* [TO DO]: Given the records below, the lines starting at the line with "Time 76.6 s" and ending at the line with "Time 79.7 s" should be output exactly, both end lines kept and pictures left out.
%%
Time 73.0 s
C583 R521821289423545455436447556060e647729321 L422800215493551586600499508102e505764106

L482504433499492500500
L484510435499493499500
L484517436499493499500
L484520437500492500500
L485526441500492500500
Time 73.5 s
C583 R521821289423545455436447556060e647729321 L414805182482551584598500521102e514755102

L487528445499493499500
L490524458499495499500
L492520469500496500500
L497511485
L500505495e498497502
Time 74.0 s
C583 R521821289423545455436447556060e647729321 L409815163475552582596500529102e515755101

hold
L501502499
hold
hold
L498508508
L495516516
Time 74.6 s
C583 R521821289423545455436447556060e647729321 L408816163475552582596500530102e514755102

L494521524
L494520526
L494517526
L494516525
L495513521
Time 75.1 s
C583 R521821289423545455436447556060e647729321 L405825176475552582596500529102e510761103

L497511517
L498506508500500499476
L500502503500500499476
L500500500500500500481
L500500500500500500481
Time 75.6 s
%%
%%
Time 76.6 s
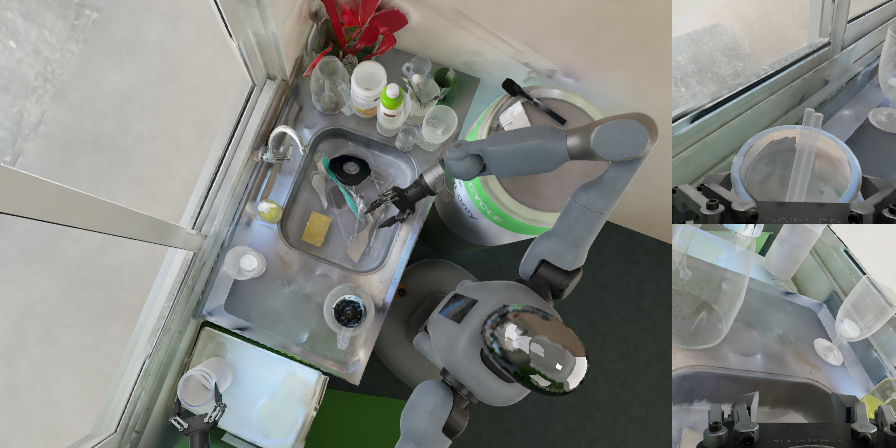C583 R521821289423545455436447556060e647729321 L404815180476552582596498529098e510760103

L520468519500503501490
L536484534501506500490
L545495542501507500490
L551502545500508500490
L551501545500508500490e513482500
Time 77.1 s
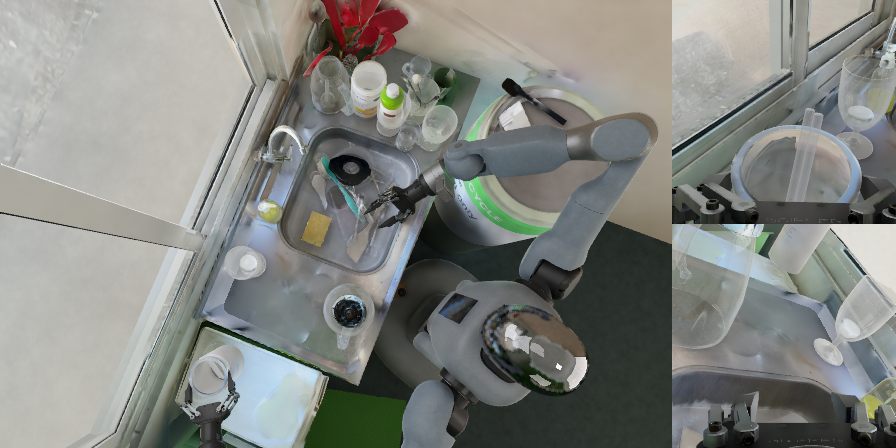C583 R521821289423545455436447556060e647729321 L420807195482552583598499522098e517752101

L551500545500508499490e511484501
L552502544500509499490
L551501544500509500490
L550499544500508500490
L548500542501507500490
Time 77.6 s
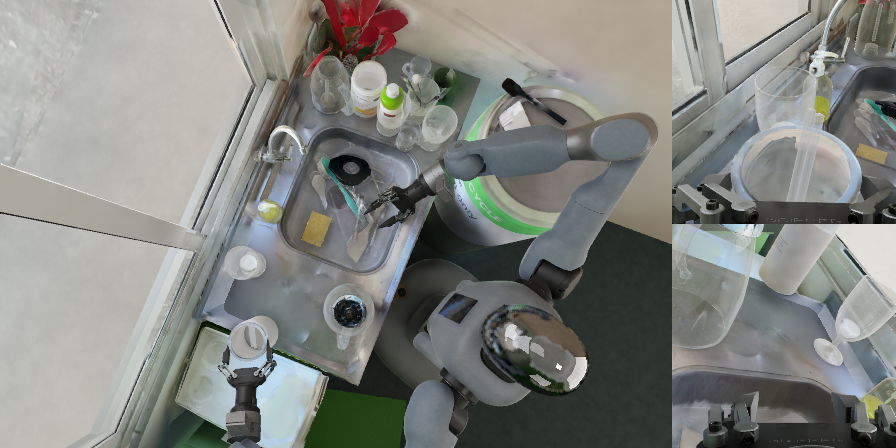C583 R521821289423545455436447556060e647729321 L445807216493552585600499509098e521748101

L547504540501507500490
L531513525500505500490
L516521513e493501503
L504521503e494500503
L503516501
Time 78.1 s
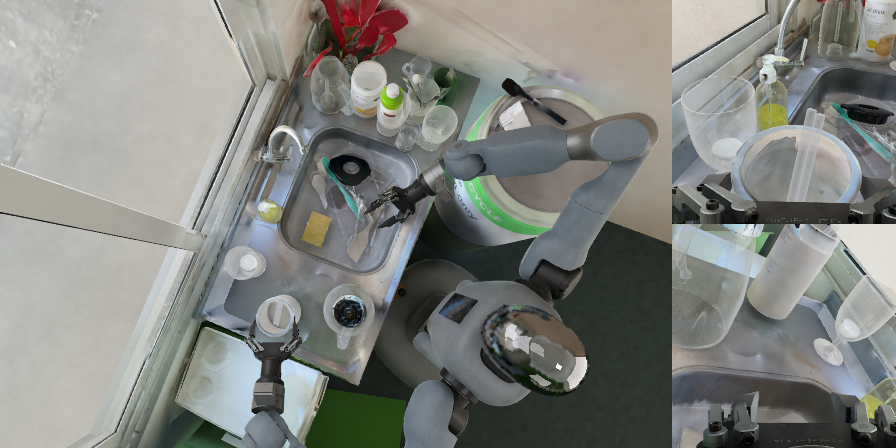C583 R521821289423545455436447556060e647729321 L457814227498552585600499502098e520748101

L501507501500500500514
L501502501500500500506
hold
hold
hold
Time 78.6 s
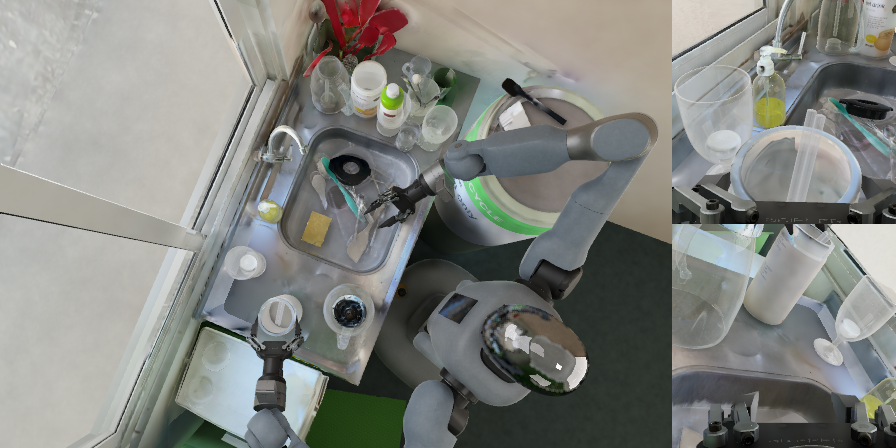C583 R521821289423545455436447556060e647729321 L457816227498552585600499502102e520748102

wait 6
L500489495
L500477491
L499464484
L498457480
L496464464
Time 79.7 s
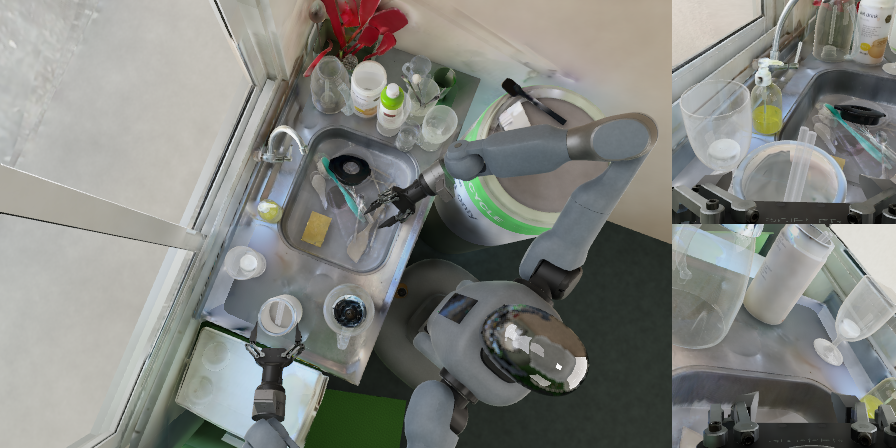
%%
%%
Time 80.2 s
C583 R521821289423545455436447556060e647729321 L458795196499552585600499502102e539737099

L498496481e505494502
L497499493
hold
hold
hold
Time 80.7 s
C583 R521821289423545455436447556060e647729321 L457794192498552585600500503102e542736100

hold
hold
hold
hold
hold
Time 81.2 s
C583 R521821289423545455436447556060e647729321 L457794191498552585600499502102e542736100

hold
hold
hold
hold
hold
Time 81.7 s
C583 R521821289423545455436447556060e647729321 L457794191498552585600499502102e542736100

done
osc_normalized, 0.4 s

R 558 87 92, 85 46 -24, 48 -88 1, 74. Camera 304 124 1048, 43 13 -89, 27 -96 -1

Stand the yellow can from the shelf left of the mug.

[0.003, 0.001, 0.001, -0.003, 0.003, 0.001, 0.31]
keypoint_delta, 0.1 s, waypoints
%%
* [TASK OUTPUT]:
Time 76.6 s
C583 R521821289423545455436447556060e647729321 L404815180476552582596498529098e510760103

L520468519500503501490
L536484534501506500490
L545495542501507500490
L551502545500508500490
L551501545500508500490e513482500
Time 77.1 s
C583 R521821289423545455436447556060e647729321 L420807195482552583598499522098e517752101

L551500545500508499490e511484501
L552502544500509499490
L551501544500509500490
L550499544500508500490
L548500542501507500490
Time 77.6 s
C583 R521821289423545455436447556060e647729321 L445807216493552585600499509098e521748101

L547504540501507500490
L531513525500505500490
L516521513e493501503
L504521503e494500503
L503516501
Time 78.1 s
C583 R521821289423545455436447556060e647729321 L457814227498552585600499502098e520748101

L501507501500500500514
L501502501500500500506
hold
hold
hold
Time 78.6 s
C583 R521821289423545455436447556060e647729321 L457816227498552585600499502102e520748102

wait 6
L500489495
L500477491
L499464484
L498457480
L496464464
Time 79.7 s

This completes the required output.